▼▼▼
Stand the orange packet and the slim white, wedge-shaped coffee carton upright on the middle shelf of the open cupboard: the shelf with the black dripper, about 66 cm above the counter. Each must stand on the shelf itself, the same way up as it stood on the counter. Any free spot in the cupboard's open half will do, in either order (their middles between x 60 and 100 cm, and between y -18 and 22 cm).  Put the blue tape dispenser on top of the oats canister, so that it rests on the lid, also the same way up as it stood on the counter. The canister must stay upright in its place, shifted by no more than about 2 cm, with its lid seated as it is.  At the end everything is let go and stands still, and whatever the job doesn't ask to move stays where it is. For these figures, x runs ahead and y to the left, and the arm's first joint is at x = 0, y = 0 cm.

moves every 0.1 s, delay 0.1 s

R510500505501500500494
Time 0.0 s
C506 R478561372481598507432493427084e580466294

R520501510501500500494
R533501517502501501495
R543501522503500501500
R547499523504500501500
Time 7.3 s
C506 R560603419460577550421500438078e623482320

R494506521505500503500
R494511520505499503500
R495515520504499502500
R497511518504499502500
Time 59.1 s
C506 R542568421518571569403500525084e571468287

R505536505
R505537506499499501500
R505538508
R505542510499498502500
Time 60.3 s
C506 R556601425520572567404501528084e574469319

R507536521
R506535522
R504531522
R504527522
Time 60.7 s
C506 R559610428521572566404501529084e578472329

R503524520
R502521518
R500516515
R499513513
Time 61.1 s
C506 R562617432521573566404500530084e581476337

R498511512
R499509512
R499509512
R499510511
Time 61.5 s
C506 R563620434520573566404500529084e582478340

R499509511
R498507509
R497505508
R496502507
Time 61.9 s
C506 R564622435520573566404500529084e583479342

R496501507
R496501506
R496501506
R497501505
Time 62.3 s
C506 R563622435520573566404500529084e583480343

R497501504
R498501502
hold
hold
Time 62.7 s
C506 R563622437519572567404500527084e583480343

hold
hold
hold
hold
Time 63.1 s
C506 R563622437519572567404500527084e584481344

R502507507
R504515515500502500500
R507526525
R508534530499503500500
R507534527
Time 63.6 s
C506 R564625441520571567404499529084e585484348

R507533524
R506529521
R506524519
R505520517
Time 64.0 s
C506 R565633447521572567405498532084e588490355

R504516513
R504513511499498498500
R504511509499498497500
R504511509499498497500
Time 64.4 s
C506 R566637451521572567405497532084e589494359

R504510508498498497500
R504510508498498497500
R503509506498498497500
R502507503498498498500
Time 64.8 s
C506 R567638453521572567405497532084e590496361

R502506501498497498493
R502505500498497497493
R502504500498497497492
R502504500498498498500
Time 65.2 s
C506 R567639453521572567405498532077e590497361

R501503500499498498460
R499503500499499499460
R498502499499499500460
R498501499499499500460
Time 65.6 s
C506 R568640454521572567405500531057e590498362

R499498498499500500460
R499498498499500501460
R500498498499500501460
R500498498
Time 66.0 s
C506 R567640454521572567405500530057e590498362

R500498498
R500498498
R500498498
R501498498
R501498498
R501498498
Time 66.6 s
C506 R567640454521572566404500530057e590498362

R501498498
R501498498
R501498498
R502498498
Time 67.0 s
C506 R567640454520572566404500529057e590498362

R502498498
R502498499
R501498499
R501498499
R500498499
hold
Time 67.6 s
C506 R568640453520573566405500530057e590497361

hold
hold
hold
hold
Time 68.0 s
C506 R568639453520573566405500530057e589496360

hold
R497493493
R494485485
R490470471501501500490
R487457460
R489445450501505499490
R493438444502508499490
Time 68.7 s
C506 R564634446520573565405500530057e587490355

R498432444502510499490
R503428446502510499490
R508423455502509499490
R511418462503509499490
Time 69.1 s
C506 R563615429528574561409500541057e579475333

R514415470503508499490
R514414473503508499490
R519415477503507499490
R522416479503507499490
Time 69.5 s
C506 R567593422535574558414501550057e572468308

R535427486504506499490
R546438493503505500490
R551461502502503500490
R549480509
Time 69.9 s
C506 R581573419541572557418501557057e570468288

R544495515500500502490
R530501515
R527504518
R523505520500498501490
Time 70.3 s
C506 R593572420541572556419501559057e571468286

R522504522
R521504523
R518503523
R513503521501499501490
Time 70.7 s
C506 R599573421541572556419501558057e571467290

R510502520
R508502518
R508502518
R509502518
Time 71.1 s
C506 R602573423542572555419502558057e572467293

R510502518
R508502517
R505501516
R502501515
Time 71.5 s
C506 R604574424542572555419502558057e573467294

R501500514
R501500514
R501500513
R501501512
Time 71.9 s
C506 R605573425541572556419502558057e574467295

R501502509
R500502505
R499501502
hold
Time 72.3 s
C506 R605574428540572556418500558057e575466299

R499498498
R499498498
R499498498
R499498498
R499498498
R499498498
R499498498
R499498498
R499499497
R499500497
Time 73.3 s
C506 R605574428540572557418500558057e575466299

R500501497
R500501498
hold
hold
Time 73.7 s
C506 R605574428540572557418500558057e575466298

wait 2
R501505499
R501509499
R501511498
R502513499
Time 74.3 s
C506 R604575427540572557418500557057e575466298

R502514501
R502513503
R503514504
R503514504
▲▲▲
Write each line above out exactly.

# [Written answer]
Stand the orange packet and the slim white, wedge-shaped coffee carton upright on the middle shelf of the open cupboard: the shelf with the black dripper, about 66 cm above the counter. Each must stand on the shelf itself, the same way up as it stood on the counter. Any free spot in the cupboard's open half will do, in either order (their middles between x 60 and 100 cm, and between y -18 and 22 cm).  Put the blue tape dispenser on top of the oats canister, so that it rests on the lid, also the same way up as it stood on the counter. The canister must stay upright in its place, shifted by no more than about 2 cm, with its lid seated as it is.  At the end everything is let go and stands still, and whatever the job doesn't ask to move stays where it is. For these figures, x runs ahead and y to the left, and the arm's first joint is at x = 0, y = 0 cm.

moves every 0.1 s, delay 0.1 s

R510500505501500500494
Time 0.0 s
C506 R478561372481598507432493427084e580466294

R520501510501500500494
R533501517502501501495
R543501522503500501500
R547499523504500501500
Time 7.3 s
C506 R560603419460577550421500438078e623482320

R494506521505500503500
R494511520505499503500
R495515520504499502500
R497511518504499502500
Time 59.1 s
C506 R542568421518571569403500525084e571468287

R505536505
R505537506499499501500
R505538508
R505542510499498502500
Time 60.3 s
C506 R556601425520572567404501528084e574469319

R507536521
R506535522
R504531522
R504527522
Time 60.7 s
C506 R559610428521572566404501529084e578472329

R503524520
R502521518
R500516515
R499513513
Time 61.1 s
C506 R562617432521573566404500530084e581476337

R498511512
R499509512
R499509512
R499510511
Time 61.5 s
C506 R563620434520573566404500529084e582478340

R499509511
R498507509
R497505508
R496502507
Time 61.9 s
C506 R564622435520573566404500529084e583479342

R496501507
R496501506
R496501506
R497501505
Time 62.3 s
C506 R563622435520573566404500529084e583480343

R497501504
R498501502
hold
hold
Time 62.7 s
C506 R563622437519572567404500527084e583480343

hold
hold
hold
hold
Time 63.1 s
C506 R563622437519572567404500527084e584481344

R502507507
R504515515500502500500
R507526525
R508534530499503500500
R507534527
Time 63.6 s
C506 R564625441520571567404499529084e585484348

R507533524
R506529521
R506524519
R505520517
Time 64.0 s
C506 R565633447521572567405498532084e588490355

R504516513
R504513511499498498500
R504511509499498497500
R504511509499498497500
Time 64.4 s
C506 R566637451521572567405497532084e589494359

R504510508498498497500
R504510508498498497500
R503509506498498497500
R502507503498498498500
Time 64.8 s
C506 R567638453521572567405497532084e590496361

R502506501498497498493
R502505500498497497493
R502504500498497497492
R502504500498498498500
Time 65.2 s
C506 R567639453521572567405498532077e590497361

R501503500499498498460
R499503500499499499460
R498502499499499500460
R498501499499499500460
Time 65.6 s
C506 R568640454521572567405500531057e590498362

R499498498499500500460
R499498498499500501460
R500498498499500501460
R500498498
Time 66.0 s
C506 R567640454521572567405500530057e590498362

R500498498
R500498498
R500498498
R501498498
R501498498
R501498498
Time 66.6 s
C506 R567640454521572566404500530057e590498362

R501498498
R501498498
R501498498
R502498498
Time 67.0 s
C506 R567640454520572566404500529057e590498362

R502498498
R502498499
R501498499
R501498499
R500498499
hold
Time 67.6 s
C506 R568640453520573566405500530057e590497361

hold
hold
hold
hold
Time 68.0 s
C506 R568639453520573566405500530057e589496360

hold
R497493493
R494485485
R490470471501501500490
R487457460
R489445450501505499490
R493438444502508499490
Time 68.7 s
C506 R564634446520573565405500530057e587490355

R498432444502510499490
R503428446502510499490
R508423455502509499490
R511418462503509499490
Time 69.1 s
C506 R563615429528574561409500541057e579475333

R514415470503508499490
R514414473503508499490
R519415477503507499490
R522416479503507499490
Time 69.5 s
C506 R567593422535574558414501550057e572468308

R535427486504506499490
R546438493503505500490
R551461502502503500490
R549480509
Time 69.9 s
C506 R581573419541572557418501557057e570468288

R544495515500500502490
R530501515
R527504518
R523505520500498501490
Time 70.3 s
C506 R593572420541572556419501559057e571468286

R522504522
R521504523
R518503523
R513503521501499501490
Time 70.7 s
C506 R599573421541572556419501558057e571467290

R510502520
R508502518
R508502518
R509502518
Time 71.1 s
C506 R602573423542572555419502558057e572467293

R510502518
R508502517
R505501516
R502501515
Time 71.5 s
C506 R604574424542572555419502558057e573467294

R501500514
R501500514
R501500513
R501501512
Time 71.9 s
C506 R605573425541572556419502558057e574467295

R501502509
R500502505
R499501502
hold
Time 72.3 s
C506 R605574428540572556418500558057e575466299

R499498498
R499498498
R499498498
R499498498
R499498498
R499498498
R499498498
R499498498
R499499497
R499500497
Time 73.3 s
C506 R605574428540572557418500558057e575466299

R500501497
R500501498
hold
hold
Time 73.7 s
C506 R605574428540572557418500558057e575466298

wait 2
R501505499
R501509499
R501511498
R502513499
Time 74.3 s
C506 R604575427540572557418500557057e575466298

R502514501
R502513503
R503514504
R503514504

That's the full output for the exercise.